My background as a paralegal gave me the structure, the discipline, and the ability to stay focused under pressure. It taught me how to organize information, how to think strategically, and how to keep moving forward even when things feel overwhelming.
What really shaped me though, was learning how to rebuild quietly. I had to learn how to show up when I didn’t feel ready. I had to learn how to answer questions without losing my footing. I had to learn how to piece my life together in a way that made sense on paper, and now I help other people do exactly that.
I work with individuals who are trying to re-enter the workforce and rebuild their independence. I help them create resumes that account for gaps without forcing them to disclose more than they want to. I help them prepare for interviews so they can speak with confidence and control. I guide them through the details that people overlook, like how to present themselves, because those details can make a real difference in how someone feels walking into a room.
Stability doesn’t just happen. It’s built step by step, and for a lot of people, it starts with being able to support themselves.
What sets me apart is that I understand how high the stakes can feel. I know what it’s like to rebuild without a clear roadmap, to carry things you can’t fully explain, and to keep going anyway. That perspective shapes how I work with the people that I help. I can meet them where they are, and help them move forward in a way that’s practical and sustainable.

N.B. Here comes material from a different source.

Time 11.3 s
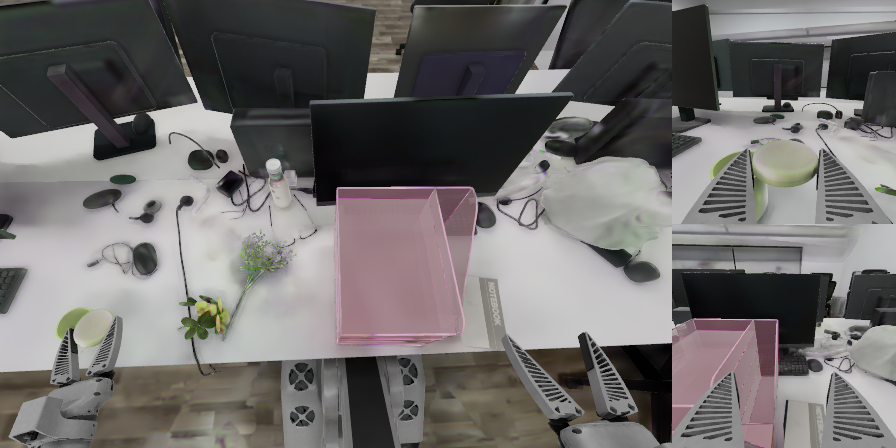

I took a difficult chapter of my life and turned it into something that can help someone else move forward in a real, tangible way.
If there’s one thing I want people to know about me and my work, it’s that I’m not here to give you a speech or a lecture. I am here to help you take the next step towards independence. You need a way to begin without judgment, without pity, and that is what I am here to do.

We’d love to hear a story of resilience from your journey.
After I got out, my life didn’t suddenly stabilize. It was the kind of chaos that no one sees unless they’re living it.
I was working a full-time job, showing up every day like everything was fine. I was organized, professional, going through the motions to hold it together in public. Then I would go home and figure out how to build a life from nothing.
I remember sitting on the floor, surrounded by boxes, trying to put furniture together with a meat mallet and a drill I had taken with me. I didn’t have a full tool box or a backup plan. I had what I was able to take with me when I left.
Nothing was easy, and every piece took longer than it should have, but I kept going.
I didn’t stop because it wasn’t ideal. I didn’t wait until I had the “right” tools or the “right” setup. I used what I had, exactly as it was, and I made it work, and that’s when it hit me. This is what rebuilding actually looks like.
You don’t get perfect conditions. You don’t get a clean start. You get whatever you were able to carry with you, and you figure out how to build something anyway.

We often hear about learning lessons – but just as important is unlearning lessons. Have you ever had to unlearn a lesson?
One of the hardest lessons I had to unlearn was the belief that if I stayed quiet, stayed invisible, and didn’t make things worse, I would be okay.
For twenty-six years, that was how I survived.
I learned how to read a room before I walked into it. How to keep my voice small, and how to go along with things to avoid escalation.
I didn’t disappear all at once, I disappeared in pieces, because when your safety feels uncertain, you adapt. You tell yourself that if you just stay steady, stay agreeable, and stay quiet, you’ll be okay. The cost of that kind of survival is that you become a shell of who you are.
Unlearning that meant relearning how to speak. How to take up space without being afraid ,and how to trust my own voice again, even when it felt uncomfortable. It also meant facing the truth that staying quiet hadn’t protected me, it just made me smaller.
Once you understand that silence isn’t safety, you can’t go back. I didn’t lose my voice, I was taught to bury it, and I had to learn how to bring it back.